Engineering Contradictions & Design Principles
Engineering Contradiction Analysis
1Measurement precision
If conventional detection methods are used to track mobile objects, then the system structure remains simple, but the prediction accuracy of whether a target object will enter a gap between other objects is insufficient
Solution Approach 1:
The patent introduces a density distribution dimension by superimposing index values representing mobile objects onto a spatial grid. This transforms the prediction problem from direct trajectory analysis to density-based probability assessment, enabling accurate prediction of gap entry behavior without requiring complex individual trajectory modeling.
Solution Approach 2:
The patent changes the parameter representation from discrete object positions to continuous density values on a grid. By calculating temporal changes in density values and comparing them against reference values, the system achieves accurate prediction of gap entry events while maintaining computational efficiency.
2Reliability
If the system monitors all mobile objects in detail to improve prediction accuracy, then the prediction reliability improves, but the computational load and processing time increase
Solution Approach 1:
The patent applies partial action by focusing computational resources only on relevant regions of the traffic scene. By monitoring density changes in specific areas where gap entry is likely to occur, rather than analyzing every mobile object's complete trajectory, the system achieves reliable predictions with reduced processing time.
Solution Approach 2:
The patent performs preliminary action by pre-calculating density distributions and establishing reference values for different traffic conditions.
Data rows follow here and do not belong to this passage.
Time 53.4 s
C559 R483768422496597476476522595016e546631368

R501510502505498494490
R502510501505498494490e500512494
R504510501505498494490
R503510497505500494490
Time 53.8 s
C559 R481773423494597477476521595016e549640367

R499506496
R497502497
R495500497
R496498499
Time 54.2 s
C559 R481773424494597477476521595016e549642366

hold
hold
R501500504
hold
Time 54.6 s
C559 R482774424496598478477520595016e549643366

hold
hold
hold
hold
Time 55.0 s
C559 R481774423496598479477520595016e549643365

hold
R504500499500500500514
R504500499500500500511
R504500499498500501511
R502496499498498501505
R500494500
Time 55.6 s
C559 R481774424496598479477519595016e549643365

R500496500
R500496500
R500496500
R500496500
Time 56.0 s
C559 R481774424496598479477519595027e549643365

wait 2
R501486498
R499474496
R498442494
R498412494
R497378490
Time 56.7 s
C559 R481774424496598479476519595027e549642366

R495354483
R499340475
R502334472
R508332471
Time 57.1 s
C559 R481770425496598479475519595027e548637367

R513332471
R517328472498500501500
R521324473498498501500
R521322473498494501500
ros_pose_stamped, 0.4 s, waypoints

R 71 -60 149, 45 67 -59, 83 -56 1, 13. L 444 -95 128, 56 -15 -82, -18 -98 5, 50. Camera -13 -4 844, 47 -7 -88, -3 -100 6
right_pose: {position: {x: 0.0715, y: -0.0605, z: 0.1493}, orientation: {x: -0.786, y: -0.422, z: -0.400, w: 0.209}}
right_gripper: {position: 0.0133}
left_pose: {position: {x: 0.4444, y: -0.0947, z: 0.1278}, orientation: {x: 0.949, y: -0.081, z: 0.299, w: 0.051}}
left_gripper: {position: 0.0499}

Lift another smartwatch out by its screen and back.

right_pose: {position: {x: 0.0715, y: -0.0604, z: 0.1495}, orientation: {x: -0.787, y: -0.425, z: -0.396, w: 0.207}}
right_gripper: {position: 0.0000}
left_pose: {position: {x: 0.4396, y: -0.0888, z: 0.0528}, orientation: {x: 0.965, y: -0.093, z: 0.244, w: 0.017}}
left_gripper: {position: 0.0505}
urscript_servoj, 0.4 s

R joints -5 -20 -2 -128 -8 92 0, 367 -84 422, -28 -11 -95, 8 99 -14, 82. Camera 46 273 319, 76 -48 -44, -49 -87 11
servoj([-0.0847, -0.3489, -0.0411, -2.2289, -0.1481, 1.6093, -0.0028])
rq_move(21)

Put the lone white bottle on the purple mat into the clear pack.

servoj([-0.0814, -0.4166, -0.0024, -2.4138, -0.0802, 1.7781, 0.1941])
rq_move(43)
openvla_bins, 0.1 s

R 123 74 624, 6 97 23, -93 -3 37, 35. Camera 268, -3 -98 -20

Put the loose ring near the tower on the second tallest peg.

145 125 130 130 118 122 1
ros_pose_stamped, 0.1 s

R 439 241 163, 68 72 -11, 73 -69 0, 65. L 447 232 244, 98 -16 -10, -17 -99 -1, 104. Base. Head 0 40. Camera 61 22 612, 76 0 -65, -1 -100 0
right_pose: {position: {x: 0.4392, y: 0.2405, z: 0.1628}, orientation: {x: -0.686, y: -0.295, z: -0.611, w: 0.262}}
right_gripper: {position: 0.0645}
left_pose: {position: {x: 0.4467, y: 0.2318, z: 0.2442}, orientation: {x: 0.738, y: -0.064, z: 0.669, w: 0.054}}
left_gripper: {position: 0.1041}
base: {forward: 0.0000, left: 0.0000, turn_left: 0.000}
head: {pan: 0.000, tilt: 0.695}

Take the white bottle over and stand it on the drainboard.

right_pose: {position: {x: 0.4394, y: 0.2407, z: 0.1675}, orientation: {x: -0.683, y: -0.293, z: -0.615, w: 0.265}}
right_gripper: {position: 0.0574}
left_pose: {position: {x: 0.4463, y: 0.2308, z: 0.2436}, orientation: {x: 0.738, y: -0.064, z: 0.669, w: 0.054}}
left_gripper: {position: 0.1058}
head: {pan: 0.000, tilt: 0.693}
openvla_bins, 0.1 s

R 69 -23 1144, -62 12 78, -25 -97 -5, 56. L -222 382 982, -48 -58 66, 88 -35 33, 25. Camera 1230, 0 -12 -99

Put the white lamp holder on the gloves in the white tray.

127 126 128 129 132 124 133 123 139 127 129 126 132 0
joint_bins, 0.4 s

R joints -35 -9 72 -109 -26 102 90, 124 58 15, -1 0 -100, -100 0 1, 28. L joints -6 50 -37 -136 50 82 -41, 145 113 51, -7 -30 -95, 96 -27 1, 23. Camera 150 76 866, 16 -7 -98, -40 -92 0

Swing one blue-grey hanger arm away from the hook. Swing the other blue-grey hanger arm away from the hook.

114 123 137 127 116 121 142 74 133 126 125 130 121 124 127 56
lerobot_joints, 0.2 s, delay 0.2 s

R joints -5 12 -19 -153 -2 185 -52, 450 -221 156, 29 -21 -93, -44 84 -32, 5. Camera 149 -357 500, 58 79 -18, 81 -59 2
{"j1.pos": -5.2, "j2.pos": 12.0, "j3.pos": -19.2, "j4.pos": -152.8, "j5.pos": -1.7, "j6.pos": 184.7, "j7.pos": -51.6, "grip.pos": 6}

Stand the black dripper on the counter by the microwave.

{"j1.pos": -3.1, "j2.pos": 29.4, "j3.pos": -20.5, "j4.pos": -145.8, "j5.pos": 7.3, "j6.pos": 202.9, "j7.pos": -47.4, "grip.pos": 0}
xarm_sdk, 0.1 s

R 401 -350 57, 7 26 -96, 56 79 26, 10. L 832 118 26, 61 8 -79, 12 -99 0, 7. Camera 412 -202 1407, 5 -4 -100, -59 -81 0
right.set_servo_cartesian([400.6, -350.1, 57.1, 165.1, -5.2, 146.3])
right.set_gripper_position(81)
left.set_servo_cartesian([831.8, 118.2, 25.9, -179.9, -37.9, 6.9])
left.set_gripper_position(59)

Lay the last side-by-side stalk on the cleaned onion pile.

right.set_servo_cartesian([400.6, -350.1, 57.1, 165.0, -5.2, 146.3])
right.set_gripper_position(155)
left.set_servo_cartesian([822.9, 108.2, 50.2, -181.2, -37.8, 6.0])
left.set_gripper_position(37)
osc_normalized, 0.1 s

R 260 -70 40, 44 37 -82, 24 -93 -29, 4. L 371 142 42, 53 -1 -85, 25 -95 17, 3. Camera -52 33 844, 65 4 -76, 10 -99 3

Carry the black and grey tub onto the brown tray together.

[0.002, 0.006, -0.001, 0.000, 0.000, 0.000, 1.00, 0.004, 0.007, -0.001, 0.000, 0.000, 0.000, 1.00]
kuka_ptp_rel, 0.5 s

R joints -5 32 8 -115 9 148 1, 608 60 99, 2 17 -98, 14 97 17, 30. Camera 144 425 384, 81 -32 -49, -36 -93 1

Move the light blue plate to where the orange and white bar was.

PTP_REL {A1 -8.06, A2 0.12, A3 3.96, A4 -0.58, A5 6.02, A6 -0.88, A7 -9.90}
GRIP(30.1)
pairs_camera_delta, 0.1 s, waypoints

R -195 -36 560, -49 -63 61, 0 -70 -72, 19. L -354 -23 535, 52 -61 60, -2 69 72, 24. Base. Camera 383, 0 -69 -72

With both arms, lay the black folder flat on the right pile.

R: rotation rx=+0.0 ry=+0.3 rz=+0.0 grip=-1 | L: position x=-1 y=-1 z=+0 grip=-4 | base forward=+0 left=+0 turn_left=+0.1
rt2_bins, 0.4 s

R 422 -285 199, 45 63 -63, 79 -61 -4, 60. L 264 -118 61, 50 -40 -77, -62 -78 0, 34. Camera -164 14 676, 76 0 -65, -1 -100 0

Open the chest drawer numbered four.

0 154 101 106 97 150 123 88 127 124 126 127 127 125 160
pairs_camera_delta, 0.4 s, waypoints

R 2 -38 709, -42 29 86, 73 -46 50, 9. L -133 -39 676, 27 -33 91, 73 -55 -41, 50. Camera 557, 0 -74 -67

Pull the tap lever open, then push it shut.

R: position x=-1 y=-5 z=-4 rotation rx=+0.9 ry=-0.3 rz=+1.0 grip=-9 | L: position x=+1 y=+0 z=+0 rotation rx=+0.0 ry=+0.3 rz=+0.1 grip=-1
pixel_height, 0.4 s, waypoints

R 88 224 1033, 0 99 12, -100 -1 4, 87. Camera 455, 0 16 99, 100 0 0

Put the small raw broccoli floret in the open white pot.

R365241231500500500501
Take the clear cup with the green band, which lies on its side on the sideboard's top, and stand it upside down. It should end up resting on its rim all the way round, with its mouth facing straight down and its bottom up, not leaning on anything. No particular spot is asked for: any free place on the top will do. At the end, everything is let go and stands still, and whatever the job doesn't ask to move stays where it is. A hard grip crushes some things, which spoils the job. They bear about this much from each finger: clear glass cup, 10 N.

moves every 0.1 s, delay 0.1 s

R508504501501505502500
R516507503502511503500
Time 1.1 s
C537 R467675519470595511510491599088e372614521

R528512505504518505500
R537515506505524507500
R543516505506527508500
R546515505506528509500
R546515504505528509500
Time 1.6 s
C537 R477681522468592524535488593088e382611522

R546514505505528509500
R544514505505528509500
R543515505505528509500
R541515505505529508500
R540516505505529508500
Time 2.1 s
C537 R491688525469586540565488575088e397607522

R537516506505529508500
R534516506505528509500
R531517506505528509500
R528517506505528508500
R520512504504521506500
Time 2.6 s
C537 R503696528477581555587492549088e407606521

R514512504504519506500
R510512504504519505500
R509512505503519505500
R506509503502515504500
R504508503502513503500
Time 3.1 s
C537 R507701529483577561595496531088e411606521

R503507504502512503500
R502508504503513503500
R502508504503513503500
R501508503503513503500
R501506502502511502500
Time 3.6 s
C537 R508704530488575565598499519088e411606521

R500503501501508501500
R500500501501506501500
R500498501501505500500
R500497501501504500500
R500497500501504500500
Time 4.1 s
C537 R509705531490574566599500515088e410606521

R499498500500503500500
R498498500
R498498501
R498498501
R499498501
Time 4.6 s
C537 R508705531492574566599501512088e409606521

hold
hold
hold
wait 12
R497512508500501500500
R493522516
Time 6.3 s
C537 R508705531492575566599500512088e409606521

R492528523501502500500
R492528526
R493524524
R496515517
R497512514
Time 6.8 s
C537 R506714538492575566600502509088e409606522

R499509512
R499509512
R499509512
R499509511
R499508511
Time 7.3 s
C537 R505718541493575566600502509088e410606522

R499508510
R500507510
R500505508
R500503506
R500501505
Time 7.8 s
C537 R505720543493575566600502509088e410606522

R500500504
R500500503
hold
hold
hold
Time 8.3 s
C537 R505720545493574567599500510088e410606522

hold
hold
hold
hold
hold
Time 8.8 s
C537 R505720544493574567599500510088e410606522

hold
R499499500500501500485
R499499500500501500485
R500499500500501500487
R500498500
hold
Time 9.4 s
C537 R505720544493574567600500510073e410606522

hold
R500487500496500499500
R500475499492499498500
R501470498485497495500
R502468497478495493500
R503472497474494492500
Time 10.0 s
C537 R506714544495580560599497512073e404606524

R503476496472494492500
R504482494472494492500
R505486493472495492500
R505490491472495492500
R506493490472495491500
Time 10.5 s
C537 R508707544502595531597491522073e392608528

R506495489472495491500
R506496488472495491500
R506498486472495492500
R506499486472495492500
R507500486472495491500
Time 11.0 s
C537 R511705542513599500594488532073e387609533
This allows the system to quickly compare current states against pre-established benchmarks, enabling fast and reliable predictions without extensive real-time computation.
Data Source
AI summary
A traffic monitoring system includes a storage device that stores a program and a hardware processor, in which the hardware processor executes a program stored in the storage device, thereby acquiring a position of a mobile object based on information from a detection device for detecting the position of the mobile object, generating information on a density distribution in which index values having a distribution according to the position of the mobile object are superimposed on one another for a plurality of mobile objects, and predicting whether a target mobile object is likely to enter a gap between two of the mobile objects based on a temporal change in density value indicated by the information on a density distribution.